The planning group as well as project opponents have expressed concerns about evacuation in a wildfire event as the development does not have a second ingress or egress road and the development and all surrounding residents must share the only safe evacuation route on Country Club Drive.
During the group’s April hearing, area residents shared their “terrifying” experiences trying to escape the fast-moving Cocos Fire in 2014 and in their denial, the group noted that the extreme 2017 wildfires in California and their consequences have “demonstrated the need for sound planning to avoid loss of life.”
The Rancho Santa Fe Fire Protection District granted the project waivers from San Diego County Consolidated Fire Code regarding maximum dead-end road lengths—the regulations require a secondary road when a project is proposed on a dead-end road of more than 800 feet; the proposed project is on a 4,000-foot long dead-end road. As part of their denial, the planning group requested that those waivers be reexamined.
According to the Planning Commission’s report, a Fire Protection Plan (FPP) has been prepared for the project to evaluate the level of potential fire hazard from the proposed project and the methods and measures proposed to minimize that hazard.
According to the report, the project meets the intent of San Diego County Consolidated Fire Code through the implementation of specifically developed measures and features that exceed code requirements, including a third travel lane for the entirety of Country Club Drive, fuel modification zones on site and ignition resistant construction.
The commission’s report concluded that even with the additional traffic from the project, the long evacuation time experienced during the Cocos Fire are expected to be reduced due to improved evacuation routes as a part of the project, other road improvements in the area and a more defined and coordinated evacuation plan.
The project will be served by a new fire station in Harmony Grove Village, operated by Rancho Santa Fe Fire Protection District, approximately 1.3 miles away.
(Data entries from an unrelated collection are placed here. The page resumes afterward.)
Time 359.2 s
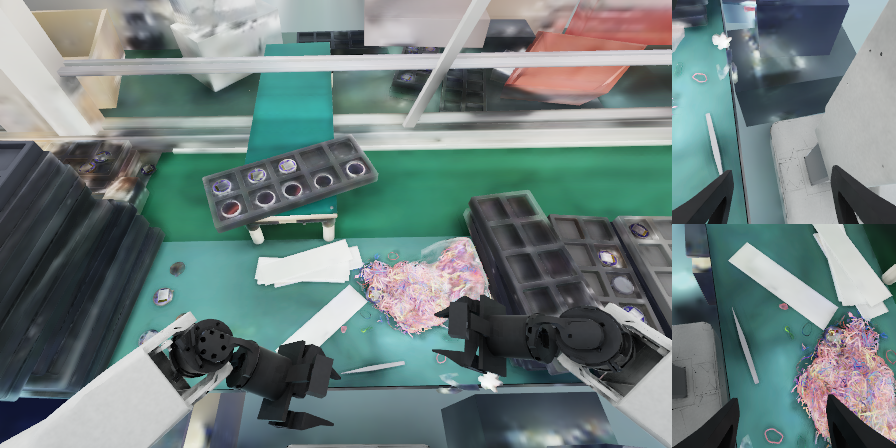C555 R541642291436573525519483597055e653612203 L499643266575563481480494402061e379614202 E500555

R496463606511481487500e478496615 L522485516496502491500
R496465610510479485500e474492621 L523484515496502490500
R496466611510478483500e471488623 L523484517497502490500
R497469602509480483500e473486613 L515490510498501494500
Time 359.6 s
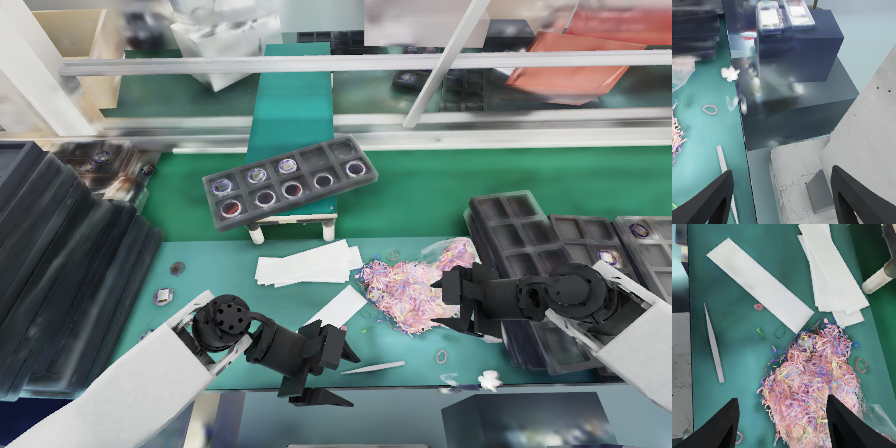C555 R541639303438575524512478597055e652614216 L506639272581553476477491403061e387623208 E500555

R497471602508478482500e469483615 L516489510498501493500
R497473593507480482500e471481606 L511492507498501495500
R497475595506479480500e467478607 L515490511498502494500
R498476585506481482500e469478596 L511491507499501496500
The Harmony Grove Village South is not the only project with a General Plan Amendment (GPA) in the works in the area. At its July meeting, the San Dieguito Planning Group discussed the Harmony Grove Village South project, as well as Valiano, a proposed 326-home project in Eden Valley and Harmony Grove south of Escondido that will also require a GPA.
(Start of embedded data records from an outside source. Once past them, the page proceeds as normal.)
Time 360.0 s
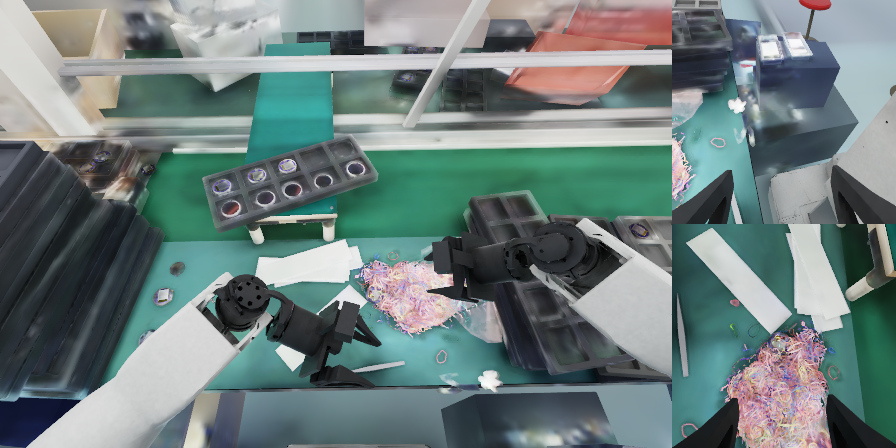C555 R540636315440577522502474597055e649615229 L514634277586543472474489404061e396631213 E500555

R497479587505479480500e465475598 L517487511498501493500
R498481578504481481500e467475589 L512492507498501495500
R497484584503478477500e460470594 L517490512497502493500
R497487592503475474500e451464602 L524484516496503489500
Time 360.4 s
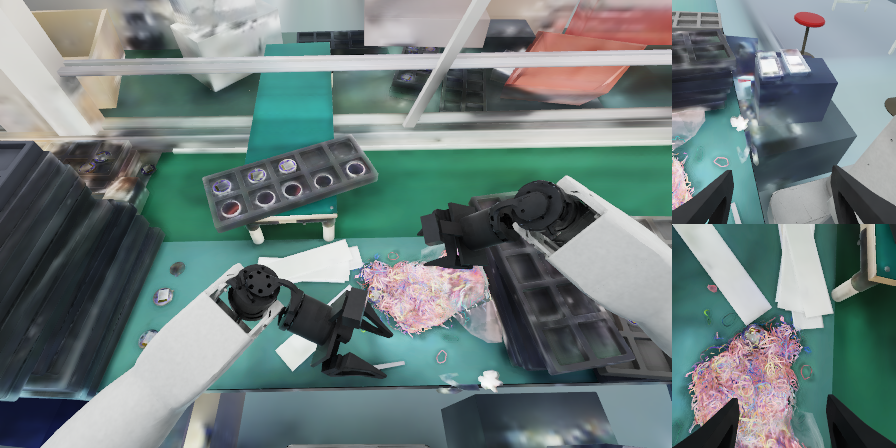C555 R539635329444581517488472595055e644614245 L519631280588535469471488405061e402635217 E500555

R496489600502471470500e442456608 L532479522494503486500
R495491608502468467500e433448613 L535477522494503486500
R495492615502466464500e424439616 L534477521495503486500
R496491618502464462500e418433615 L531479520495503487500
“The County Plan includes sufficient other areas already zoned for such projects in areas the County determined were more appropriate for growth,” read the group’s July letter to the county. “The County General Plan was thoughtfully constructed; the zoning approved for both project areas was not erroneous and reflects the appropriate density for the sites negotiated with neighboring areas. There is no need for a GPA that would award the owner a zoning arbitrage and encourage others to attempt the same rather than buy and develop property needing no zoning density changes.”
Earlier in the year, a group called San Diegans for Managed Growth had worked to get the Safeguard Our San Diego Countrysides on the ballot this November which would require voter approval for GPAs that increase residential density in semi-rural and rural areas of the unincorporated areas of the county.
The deadline for turning in the required 67,837 signatures is Aug. 10.